The sunflower had several uses including being a food source. Seeds could be ground into flour or cracked for a snack, alternatively oils could be squeezed from the seed. The oils could also be used on your hair or skin. Other non edible uses include dye for textiles, body painting, and medicinal.
Sunflowers were introduced into Europe by Spanish explorers around 1500 and the flower quickly became widespread throughout Western Europe. During the 18th century sunflowers became popular in Russia too, this is mostly credited to Peter the Great. However, the Russian Orthodox Church also played a role by forbidding oil foods from being consumed during Lent. As sunflowers were not on the prohibited list, they became popular as a food.

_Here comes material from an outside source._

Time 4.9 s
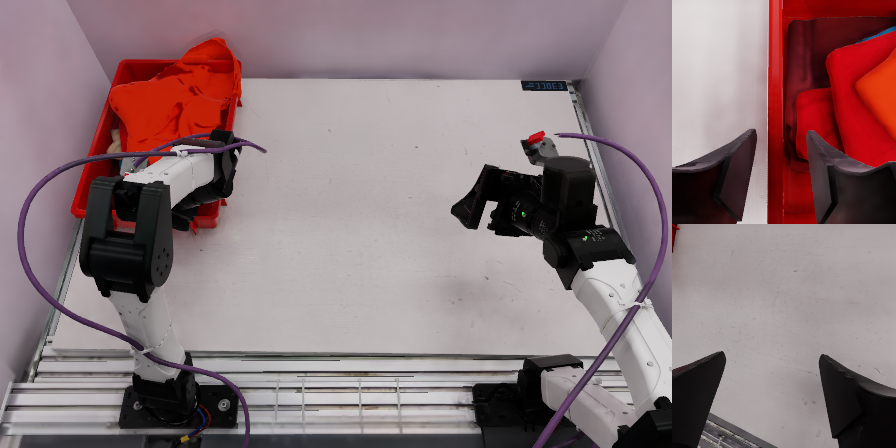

By the early 19th century, Russian farmers were growing over two million acres of sunflowers and by the late 19th century, Russian sunflower seed found its way to the USA. Today there are over 80 species of sunflower, ranging in colour from lemon to golden yellow, orange, pink, red and almost black.
The Daisy flower's message is, ultimately, one of hope and renewal, throwing one's mind back to seeing the world as they once did as a child.